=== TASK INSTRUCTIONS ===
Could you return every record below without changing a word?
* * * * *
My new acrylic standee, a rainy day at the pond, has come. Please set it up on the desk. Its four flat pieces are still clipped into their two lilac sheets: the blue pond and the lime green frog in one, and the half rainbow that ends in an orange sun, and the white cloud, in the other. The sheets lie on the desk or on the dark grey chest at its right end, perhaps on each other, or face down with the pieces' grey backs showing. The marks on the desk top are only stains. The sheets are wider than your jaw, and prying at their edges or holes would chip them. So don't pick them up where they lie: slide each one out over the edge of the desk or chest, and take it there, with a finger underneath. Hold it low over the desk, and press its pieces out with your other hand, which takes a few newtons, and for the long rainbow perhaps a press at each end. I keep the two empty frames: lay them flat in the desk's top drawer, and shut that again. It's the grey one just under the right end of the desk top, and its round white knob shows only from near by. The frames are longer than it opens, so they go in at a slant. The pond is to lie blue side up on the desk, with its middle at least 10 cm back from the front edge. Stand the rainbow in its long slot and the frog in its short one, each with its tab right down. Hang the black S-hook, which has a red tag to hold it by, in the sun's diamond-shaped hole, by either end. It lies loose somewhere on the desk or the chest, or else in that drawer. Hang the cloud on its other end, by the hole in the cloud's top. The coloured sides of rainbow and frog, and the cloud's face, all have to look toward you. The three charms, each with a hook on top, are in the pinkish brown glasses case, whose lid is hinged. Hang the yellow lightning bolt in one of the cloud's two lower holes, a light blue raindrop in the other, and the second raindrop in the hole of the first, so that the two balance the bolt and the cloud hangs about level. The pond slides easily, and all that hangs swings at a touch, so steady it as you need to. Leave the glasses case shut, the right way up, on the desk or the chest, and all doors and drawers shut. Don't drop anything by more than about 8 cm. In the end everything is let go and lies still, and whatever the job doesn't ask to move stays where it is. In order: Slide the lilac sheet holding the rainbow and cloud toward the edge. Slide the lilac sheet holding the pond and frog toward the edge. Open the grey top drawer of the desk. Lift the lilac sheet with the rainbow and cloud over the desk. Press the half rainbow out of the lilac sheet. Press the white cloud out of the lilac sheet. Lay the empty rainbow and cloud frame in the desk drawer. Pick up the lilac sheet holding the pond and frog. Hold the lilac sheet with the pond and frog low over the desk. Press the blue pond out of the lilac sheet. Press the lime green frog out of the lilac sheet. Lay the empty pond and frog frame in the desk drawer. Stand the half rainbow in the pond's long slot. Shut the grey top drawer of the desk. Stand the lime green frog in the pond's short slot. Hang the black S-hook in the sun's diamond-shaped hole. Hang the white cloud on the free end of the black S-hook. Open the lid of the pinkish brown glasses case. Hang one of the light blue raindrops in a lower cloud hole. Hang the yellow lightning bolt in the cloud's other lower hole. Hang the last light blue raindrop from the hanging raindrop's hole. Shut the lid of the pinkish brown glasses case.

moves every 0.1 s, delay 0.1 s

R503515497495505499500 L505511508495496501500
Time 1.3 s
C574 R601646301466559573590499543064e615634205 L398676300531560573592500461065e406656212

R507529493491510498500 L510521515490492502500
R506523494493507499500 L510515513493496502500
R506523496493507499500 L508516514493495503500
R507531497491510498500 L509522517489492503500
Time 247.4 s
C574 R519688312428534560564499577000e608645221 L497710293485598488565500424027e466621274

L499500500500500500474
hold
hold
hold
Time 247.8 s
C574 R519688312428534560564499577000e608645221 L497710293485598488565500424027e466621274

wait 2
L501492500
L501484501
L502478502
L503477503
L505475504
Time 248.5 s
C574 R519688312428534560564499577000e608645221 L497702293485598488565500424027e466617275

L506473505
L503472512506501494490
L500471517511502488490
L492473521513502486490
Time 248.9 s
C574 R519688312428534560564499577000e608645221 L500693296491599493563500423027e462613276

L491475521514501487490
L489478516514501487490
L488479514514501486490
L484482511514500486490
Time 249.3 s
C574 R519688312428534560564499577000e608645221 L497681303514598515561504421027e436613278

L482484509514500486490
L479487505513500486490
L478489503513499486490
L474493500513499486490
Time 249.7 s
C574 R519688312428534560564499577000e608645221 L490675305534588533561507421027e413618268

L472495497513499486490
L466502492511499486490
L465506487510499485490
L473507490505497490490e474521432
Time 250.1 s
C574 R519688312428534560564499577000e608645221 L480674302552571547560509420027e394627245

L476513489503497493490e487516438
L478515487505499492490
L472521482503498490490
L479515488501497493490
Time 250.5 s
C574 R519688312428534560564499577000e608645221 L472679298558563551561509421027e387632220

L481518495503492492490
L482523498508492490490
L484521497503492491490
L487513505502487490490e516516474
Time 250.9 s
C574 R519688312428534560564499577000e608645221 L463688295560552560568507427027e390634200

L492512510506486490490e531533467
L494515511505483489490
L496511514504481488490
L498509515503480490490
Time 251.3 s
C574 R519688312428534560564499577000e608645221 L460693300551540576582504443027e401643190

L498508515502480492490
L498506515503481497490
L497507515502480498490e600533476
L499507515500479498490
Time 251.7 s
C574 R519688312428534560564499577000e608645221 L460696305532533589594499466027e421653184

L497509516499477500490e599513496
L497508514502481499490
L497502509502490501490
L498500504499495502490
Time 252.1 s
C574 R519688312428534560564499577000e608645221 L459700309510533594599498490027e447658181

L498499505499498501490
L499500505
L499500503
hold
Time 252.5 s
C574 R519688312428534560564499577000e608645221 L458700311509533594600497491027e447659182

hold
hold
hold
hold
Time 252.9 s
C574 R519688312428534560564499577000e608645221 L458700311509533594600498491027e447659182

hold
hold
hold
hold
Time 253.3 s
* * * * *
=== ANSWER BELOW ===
My new acrylic standee, a rainy day at the pond, has come. Please set it up on the desk. Its four flat pieces are still clipped into their two lilac sheets: the blue pond and the lime green frog in one, and the half rainbow that ends in an orange sun, and the white cloud, in the other. The sheets lie on the desk or on the dark grey chest at its right end, perhaps on each other, or face down with the pieces' grey backs showing. The marks on the desk top are only stains. The sheets are wider than your jaw, and prying at their edges or holes would chip them. So don't pick them up where they lie: slide each one out over the edge of the desk or chest, and take it there, with a finger underneath. Hold it low over the desk, and press its pieces out with your other hand, which takes a few newtons, and for the long rainbow perhaps a press at each end. I keep the two empty frames: lay them flat in the desk's top drawer, and shut that again. It's the grey one just under the right end of the desk top, and its round white knob shows only from near by. The frames are longer than it opens, so they go in at a slant. The pond is to lie blue side up on the desk, with its middle at least 10 cm back from the front edge. Stand the rainbow in its long slot and the frog in its short one, each with its tab right down. Hang the black S-hook, which has a red tag to hold it by, in the sun's diamond-shaped hole, by either end. It lies loose somewhere on the desk or the chest, or else in that drawer. Hang the cloud on its other end, by the hole in the cloud's top. The coloured sides of rainbow and frog, and the cloud's face, all have to look toward you. The three charms, each with a hook on top, are in the pinkish brown glasses case, whose lid is hinged. Hang the yellow lightning bolt in one of the cloud's two lower holes, a light blue raindrop in the other, and the second raindrop in the hole of the first, so that the two balance the bolt and the cloud hangs about level. The pond slides easily, and all that hangs swings at a touch, so steady it as you need to. Leave the glasses case shut, the right way up, on the desk or the chest, and all doors and drawers shut. Don't drop anything by more than about 8 cm. In the end everything is let go and lies still, and whatever the job doesn't ask to move stays where it is. In order: Slide the lilac sheet holding the rainbow and cloud toward the edge. Slide the lilac sheet holding the pond and frog toward the edge. Open the grey top drawer of the desk. Lift the lilac sheet with the rainbow and cloud over the desk. Press the half rainbow out of the lilac sheet. Press the white cloud out of the lilac sheet. Lay the empty rainbow and cloud frame in the desk drawer. Pick up the lilac sheet holding the pond and frog. Hold the lilac sheet with the pond and frog low over the desk. Press the blue pond out of the lilac sheet. Press the lime green frog out of the lilac sheet. Lay the empty pond and frog frame in the desk drawer. Stand the half rainbow in the pond's long slot. Shut the grey top drawer of the desk. Stand the lime green frog in the pond's short slot. Hang the black S-hook in the sun's diamond-shaped hole. Hang the white cloud on the free end of the black S-hook. Open the lid of the pinkish brown glasses case. Hang one of the light blue raindrops in a lower cloud hole. Hang the yellow lightning bolt in the cloud's other lower hole. Hang the last light blue raindrop from the hanging raindrop's hole. Shut the lid of the pinkish brown glasses case.

moves every 0.1 s, delay 0.1 s

R503515497495505499500 L505511508495496501500
Time 1.3 s
C574 R601646301466559573590499543064e615634205 L398676300531560573592500461065e406656212

R507529493491510498500 L510521515490492502500
R506523494493507499500 L510515513493496502500
R506523496493507499500 L508516514493495503500
R507531497491510498500 L509522517489492503500
Time 247.4 s
C574 R519688312428534560564499577000e608645221 L497710293485598488565500424027e466621274

L499500500500500500474
hold
hold
hold
Time 247.8 s
C574 R519688312428534560564499577000e608645221 L497710293485598488565500424027e466621274

wait 2
L501492500
L501484501
L502478502
L503477503
L505475504
Time 248.5 s
C574 R519688312428534560564499577000e608645221 L497702293485598488565500424027e466617275

L506473505
L503472512506501494490
L500471517511502488490
L492473521513502486490
Time 248.9 s
C574 R519688312428534560564499577000e608645221 L500693296491599493563500423027e462613276

L491475521514501487490
L489478516514501487490
L488479514514501486490
L484482511514500486490
Time 249.3 s
C574 R519688312428534560564499577000e608645221 L497681303514598515561504421027e436613278

L482484509514500486490
L479487505513500486490
L478489503513499486490
L474493500513499486490
Time 249.7 s
C574 R519688312428534560564499577000e608645221 L490675305534588533561507421027e413618268

L472495497513499486490
L466502492511499486490
L465506487510499485490
L473507490505497490490e474521432
Time 250.1 s
C574 R519688312428534560564499577000e608645221 L480674302552571547560509420027e394627245

L476513489503497493490e487516438
L478515487505499492490
L472521482503498490490
L479515488501497493490
Time 250.5 s
C574 R519688312428534560564499577000e608645221 L472679298558563551561509421027e387632220

L481518495503492492490
L482523498508492490490
L484521497503492491490
L487513505502487490490e516516474
Time 250.9 s
C574 R519688312428534560564499577000e608645221 L463688295560552560568507427027e390634200

L492512510506486490490e531533467
L494515511505483489490
L496511514504481488490
L498509515503480490490
Time 251.3 s
C574 R519688312428534560564499577000e608645221 L460693300551540576582504443027e401643190

L498508515502480492490
L498506515503481497490
L497507515502480498490e600533476
L499507515500479498490
Time 251.7 s
C574 R519688312428534560564499577000e608645221 L460696305532533589594499466027e421653184

L497509516499477500490e599513496
L497508514502481499490
L497502509502490501490
L498500504499495502490
Time 252.1 s
C574 R519688312428534560564499577000e608645221 L459700309510533594599498490027e447658181

L498499505499498501490
L499500505
L499500503
hold
Time 252.5 s
C574 R519688312428534560564499577000e608645221 L458700311509533594600497491027e447659182

hold
hold
hold
hold
Time 252.9 s
C574 R519688312428534560564499577000e608645221 L458700311509533594600498491027e447659182

hold
hold
hold
hold
Time 253.3 s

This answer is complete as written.